Wednesday, July 9

The REAL reason cigarettes have filters

My recent post, Cigarette commercials! reminds me of something interesting. As part of the pitch, Winston talks about their exclusive “Filter Blend.” It was implied that the company had discovered just the right mixture of leaves to produce a smooth, satisfying taste. They also mention the pure white filter, but don’t imply that the filter has any health benefits; they leave it up to the users to assume that they were smoking a more-healthful cigarette. Remember, this followed the era when cigarette ads in big-format magazines like Life portrayed medical doctors who recommended particular brands for their mildness. One brand’s motto was Not a cough in a carload! (You knew they were doctors because they had white coats, and on their foreheads wore those little round mirrors with a hole in the middle that they used to look up your nose or something.)

While I was in the Navy, I got to know a man whose family had been in the tobacco business for generations. He told me the cigarette filter was invented for only one purpose: to enable tobacco companies to use lower grades of leaf. The filters removed most of the harshness that had previously forced the growers to sell their inferior tobacco overseas. (If you’ve ever smoked a French cigarette, you’ll know what I mean!)

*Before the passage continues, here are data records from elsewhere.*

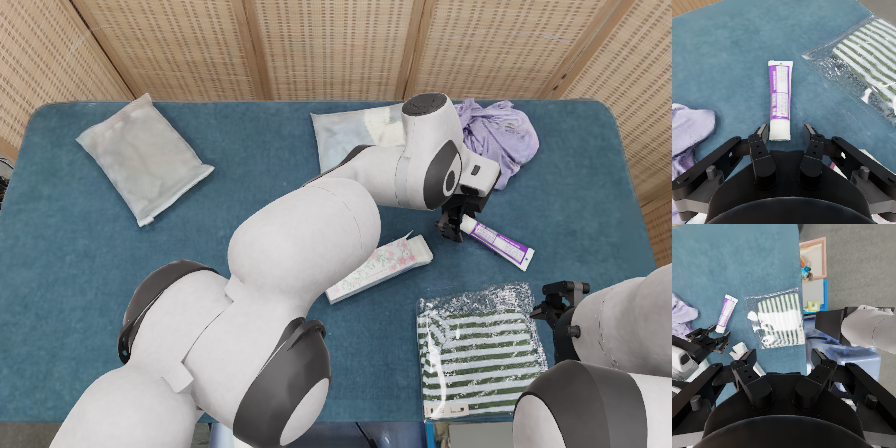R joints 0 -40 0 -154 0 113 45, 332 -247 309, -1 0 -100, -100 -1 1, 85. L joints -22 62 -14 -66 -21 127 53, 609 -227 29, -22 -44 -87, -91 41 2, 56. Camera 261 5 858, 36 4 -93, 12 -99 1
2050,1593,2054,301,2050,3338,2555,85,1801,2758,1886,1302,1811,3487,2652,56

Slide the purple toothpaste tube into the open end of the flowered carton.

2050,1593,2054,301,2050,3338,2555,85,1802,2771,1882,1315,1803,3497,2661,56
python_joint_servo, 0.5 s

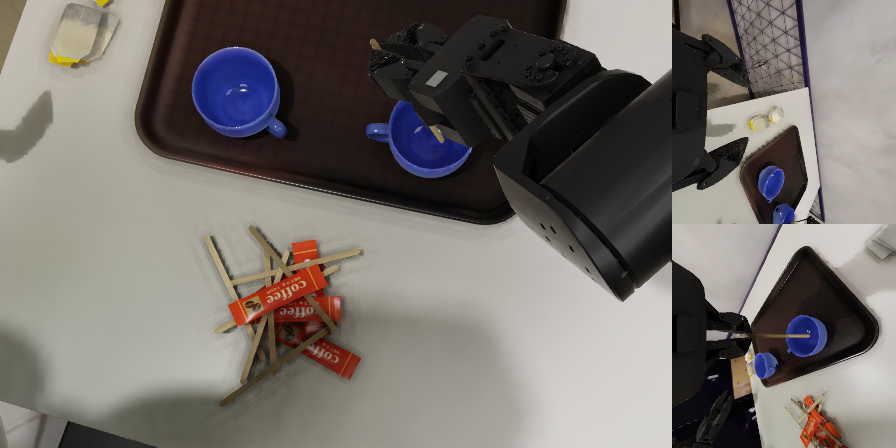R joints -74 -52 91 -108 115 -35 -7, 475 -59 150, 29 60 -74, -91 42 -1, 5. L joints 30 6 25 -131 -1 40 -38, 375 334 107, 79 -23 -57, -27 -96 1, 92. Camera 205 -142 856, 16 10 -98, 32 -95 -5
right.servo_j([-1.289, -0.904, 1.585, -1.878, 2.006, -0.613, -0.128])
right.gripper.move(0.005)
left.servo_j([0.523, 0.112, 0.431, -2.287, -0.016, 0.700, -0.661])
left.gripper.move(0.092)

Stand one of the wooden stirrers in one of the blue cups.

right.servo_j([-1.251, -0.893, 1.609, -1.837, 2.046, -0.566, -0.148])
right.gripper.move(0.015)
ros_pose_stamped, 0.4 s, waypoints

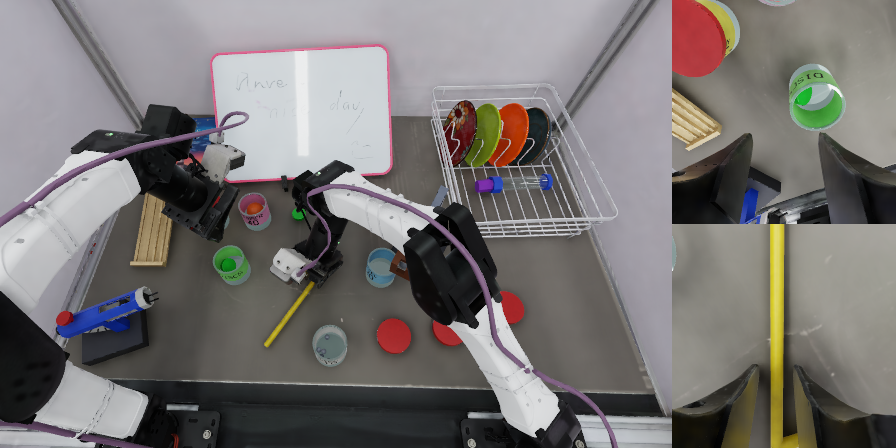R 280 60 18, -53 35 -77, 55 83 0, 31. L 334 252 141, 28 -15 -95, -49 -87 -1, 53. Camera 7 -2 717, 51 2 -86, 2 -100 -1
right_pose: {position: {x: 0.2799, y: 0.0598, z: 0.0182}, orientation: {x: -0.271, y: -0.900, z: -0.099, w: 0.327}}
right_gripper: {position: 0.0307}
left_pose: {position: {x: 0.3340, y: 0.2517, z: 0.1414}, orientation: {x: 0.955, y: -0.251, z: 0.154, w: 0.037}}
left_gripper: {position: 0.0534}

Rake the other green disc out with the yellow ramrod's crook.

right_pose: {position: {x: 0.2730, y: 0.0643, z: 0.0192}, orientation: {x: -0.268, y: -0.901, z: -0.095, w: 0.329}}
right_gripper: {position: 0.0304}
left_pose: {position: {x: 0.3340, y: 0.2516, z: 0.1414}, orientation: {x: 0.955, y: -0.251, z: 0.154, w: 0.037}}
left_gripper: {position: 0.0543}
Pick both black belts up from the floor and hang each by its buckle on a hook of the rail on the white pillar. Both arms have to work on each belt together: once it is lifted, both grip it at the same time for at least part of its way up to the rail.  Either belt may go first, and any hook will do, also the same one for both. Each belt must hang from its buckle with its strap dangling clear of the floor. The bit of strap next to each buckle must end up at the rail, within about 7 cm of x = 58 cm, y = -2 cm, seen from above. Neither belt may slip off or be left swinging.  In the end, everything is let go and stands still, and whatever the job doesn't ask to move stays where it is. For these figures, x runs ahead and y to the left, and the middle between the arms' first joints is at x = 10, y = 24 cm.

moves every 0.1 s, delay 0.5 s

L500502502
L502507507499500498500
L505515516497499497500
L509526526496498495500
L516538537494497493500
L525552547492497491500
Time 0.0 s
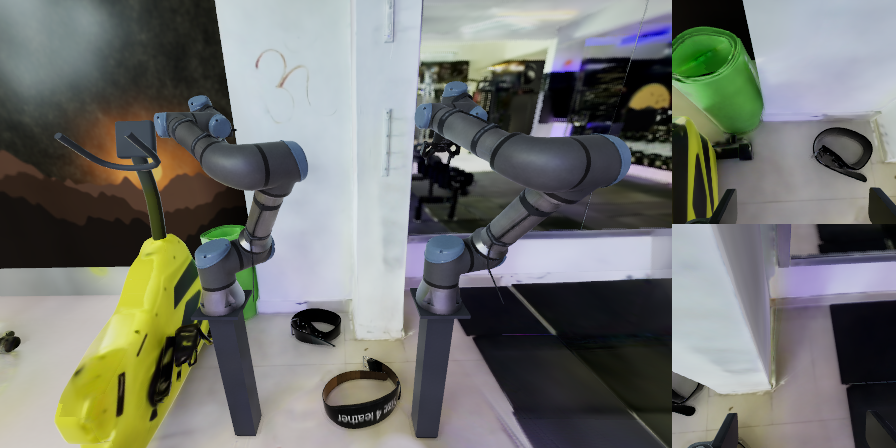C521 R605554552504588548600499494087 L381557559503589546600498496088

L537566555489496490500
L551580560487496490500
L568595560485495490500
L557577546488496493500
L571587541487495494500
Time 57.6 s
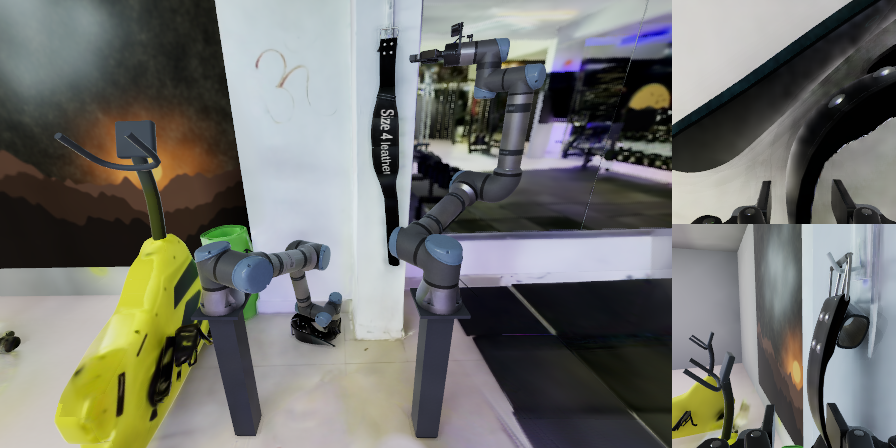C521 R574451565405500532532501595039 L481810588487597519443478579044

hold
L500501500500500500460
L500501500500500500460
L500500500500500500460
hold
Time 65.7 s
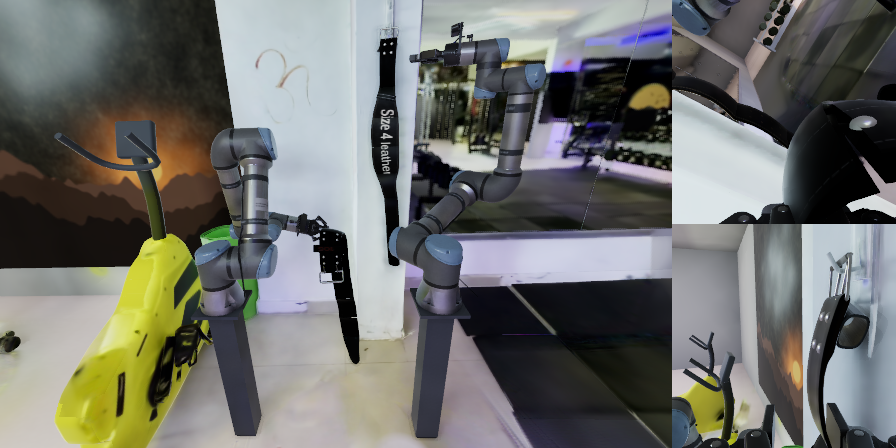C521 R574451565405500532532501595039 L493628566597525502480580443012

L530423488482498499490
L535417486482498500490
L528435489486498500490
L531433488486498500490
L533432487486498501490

When I was on the USS Enterprise during the early 1960s, everybody smoked. You didn’t necessarily have to have a cigarette in your mouth, just breathe the air in any part of the ship where smoking was allowed. I don’t know how the Navy deals with smokers now, but I read once that on at least one submarine the Captain makes smokers get into a very cramped, poorly ventilated part of the boat and only at really inconvenient times. He orders them to hang by their toes upside-down while he has the boat go through loop-de-loops making the smokers’ heads bang repeatedly against the bulkhead (wall, in Navy-speak). Then they have to eat the butts before he lets them out to take a sanitizing shower then go to bed without supper or their blankys.

Or something like that.

2 comments:

Anonymous said...

I like that poster! The cigarette is obviously "photoshopped" onto his face.

I wish I could read the text above and below the intriguing words: "The Voice of the Turtle."

Was it Reagan who said "I'm not an actor, but I play one on TV"?

Tom Hurley said...

I was told by someone who should know that when actors were on contract to a studio, their contract included the right of the studio to sell the actor’s image for product promotion. The actors got little or nothing for their services.

That cigarette was obviously pasted into his mouth; it just looks too fake. Even though lit, where’s the smoke?

Under his signature, it says Starring in "The Voice of the Turtle" A Warner Bros. Production

He was president of the Screen Actors Guild, or maybe he just played president!